Il jeta un regard acéré à Jed qui se levait pour partir. « À moins que vous ne considériez que le plus important, c’est votre exposition… » Il hocha de nouveau la tête, et c’est en marmonnant, d’une voix presque inaudible, qu’il ajouta avec dégoût : « Putain d’artistes… »

II

Le Sushi Warehouse de Roissy 2E proposait un choix exceptionnel d’eaux minérales norvégiennes. Jed se décida pour la Husqvarna, plutôt une eau du centre de la Norvège, qui pétillait avec discrétion. Elle était extrêmement pure – quoique, en réalité, pas davantage que les autres. Toutes ces eaux minérales ne se distinguaient que par un pétillement, une texture en bouche légèrement différents ; aucune d’entre elles n’était si peu que ce soit salée, ni ferrugineuse ; le point commun des eaux minérales norvégiennes semblait être la modération. Des hédonistes subtils, ces Norvégiens, se dit Jed en payant sa Husqvarna ; il était agréable, se dit-il encore, qu’il puisse exister tant de formes différentes de pureté.

Le plafond nuageux arriva très vite, et avec lui ce rien qui caractérise un voyage aérien au-dessus du plafond nuageux. Brièvement, à mi-parcours, il aperçut la surface gigantesque et ridée de la mer, comme une peau de vieux en phase terminale.

L’aéroport de Shannon, par contre, enchanta Jed par ses formes rectangulaires et nettes, la hauteur de ses plafonds, les étonnantes dimensions de ses couloirs – tournant au ralenti, il ne servait plus guère qu’aux compagnies
low cost
et aux transports de troupes de l’armée américaine, mais il avait visiblement été prévu pour un trafic cinq fois supérieur. Avec sa structure de piliers métalliques, sa moquette rase, il datait probablement du début des années 1960, voire de la fin des années 1950. Mieux encore qu’Orly, il évoquait cette période d’enthousiasme technologique dont le transport aérien était une des réalisations les plus innovantes et les plus prestigieuses. À partir du début des années 1970, avec les premiers attentats palestiniens – plus tard relayés, de manière plus spectaculaire et plus professionnelle, par ceux d’Al-Qaida – le voyage aérien était devenu une expérience infantilisante et concentrationnaire, que l’on souhaitait voir s’achever au plus vite. Mais à l’époque, se dit Jed en attendant sa valise dans l’immense hall d’arrivée – les chariots à bagages métalliques, carrés et massifs, étaient probablement d’époque, eux aussi – à cette époque surprenante des
Trente Glorieuses
, le voyage aérien, symbole de l’aventure technologique moderne, était bien autre chose.
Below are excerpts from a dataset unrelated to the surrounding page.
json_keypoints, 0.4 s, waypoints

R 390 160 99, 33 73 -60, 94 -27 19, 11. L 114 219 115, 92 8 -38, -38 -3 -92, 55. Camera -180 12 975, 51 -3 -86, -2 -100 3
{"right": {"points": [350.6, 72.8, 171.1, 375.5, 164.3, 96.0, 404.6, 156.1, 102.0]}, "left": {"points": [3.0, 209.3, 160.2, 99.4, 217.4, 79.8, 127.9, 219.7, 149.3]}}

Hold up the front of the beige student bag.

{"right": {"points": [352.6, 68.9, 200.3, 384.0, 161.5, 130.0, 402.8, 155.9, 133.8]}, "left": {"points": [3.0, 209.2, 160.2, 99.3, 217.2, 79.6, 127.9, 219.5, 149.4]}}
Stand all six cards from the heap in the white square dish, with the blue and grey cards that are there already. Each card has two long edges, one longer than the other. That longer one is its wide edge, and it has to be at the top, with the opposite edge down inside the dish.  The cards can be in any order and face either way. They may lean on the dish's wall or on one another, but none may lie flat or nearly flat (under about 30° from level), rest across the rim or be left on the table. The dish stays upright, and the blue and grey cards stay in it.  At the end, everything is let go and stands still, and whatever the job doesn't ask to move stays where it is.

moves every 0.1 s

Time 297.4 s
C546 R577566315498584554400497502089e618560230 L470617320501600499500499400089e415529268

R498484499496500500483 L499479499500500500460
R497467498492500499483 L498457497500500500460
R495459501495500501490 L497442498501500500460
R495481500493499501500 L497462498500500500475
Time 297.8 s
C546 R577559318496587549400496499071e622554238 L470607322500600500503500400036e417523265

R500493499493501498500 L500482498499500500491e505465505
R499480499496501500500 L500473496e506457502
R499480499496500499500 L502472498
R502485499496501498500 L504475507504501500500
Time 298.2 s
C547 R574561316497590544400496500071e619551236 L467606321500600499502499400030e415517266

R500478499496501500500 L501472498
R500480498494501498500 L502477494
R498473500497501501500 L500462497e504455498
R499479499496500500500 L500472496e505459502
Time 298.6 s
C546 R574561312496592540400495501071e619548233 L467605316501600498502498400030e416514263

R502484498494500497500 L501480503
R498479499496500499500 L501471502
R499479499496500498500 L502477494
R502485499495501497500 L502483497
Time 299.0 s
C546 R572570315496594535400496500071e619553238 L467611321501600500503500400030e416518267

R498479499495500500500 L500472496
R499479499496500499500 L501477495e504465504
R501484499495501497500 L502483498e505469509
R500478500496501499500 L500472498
Encore réservé aux ingénieurs et aux cadres, aux constructeurs du monde de demain, il était appelé, nul n’en doutait dans le contexte d’une social-démocratie triomphante, à devenir de plus en plus accessible aux couches populaires à mesure que se développeraient leur
pouvoir d’achat
et leur
temps libre
(ce qui s’était d’ailleurs finalement produit, mais à la suite d’un détour par l’ultra-libéralisme adéquatement symbolisé par les compagnies
low cost
, et au prix d’une totale perte du prestige antérieurement associé au transport aérien).

Quelques minutes plus tard, Jed eut une confirmation de son hypothèse sur l’âge de l’aéroport. Le long couloir de sortie était décoré de photographies de personnalités éminentes ayant honoré l’aéroport de leur visite – essentiellement, des présidents des États-Unis d’Amérique et des papes. Jean-Paul II, Jimmy Carter, Jean XXIII, George Bush I et II, Paul VI, Ronald Reagan… aucun ne manquait à l’appel. Arrivé à l’extrémité du couloir, Jed eut la surprise de constater que le premier de ces visiteurs illustres n’avait pas été immortalisé au moyen d’une photo, mais bel et bien d’un tableau.

Debout sur le tarmac, John Fitzgerald Kennedy avait distancé le petit groupe des officiels – parmi lesquels on remarquait la présence de deux ecclésiastiques ; à Parrière-plan, des hommes en gabardine appartenaient probablement aux services de sécurité américains. Le bras lancé vers l’avant et vers le haut – en direction de la foule massée derrière les barrières, pouvait-on imaginer – Kennedy souriait avec cet enthousiasme et cet optimisme crétins qu’il est si difficile aux non-Américains de contrefaire. Son visage, ceci dit, paraissait botoxé. Revenant en arrière, Jed examina attentivement l’ensemble des représentations de personnalités éminentes. Bill Clinton était tout aussi grassouillet et lisse que son plus illustre prédécesseur ; les présidents démocrates américains, il fallait bien en convenir, ressemblaient globalement à des botoxés lubriques.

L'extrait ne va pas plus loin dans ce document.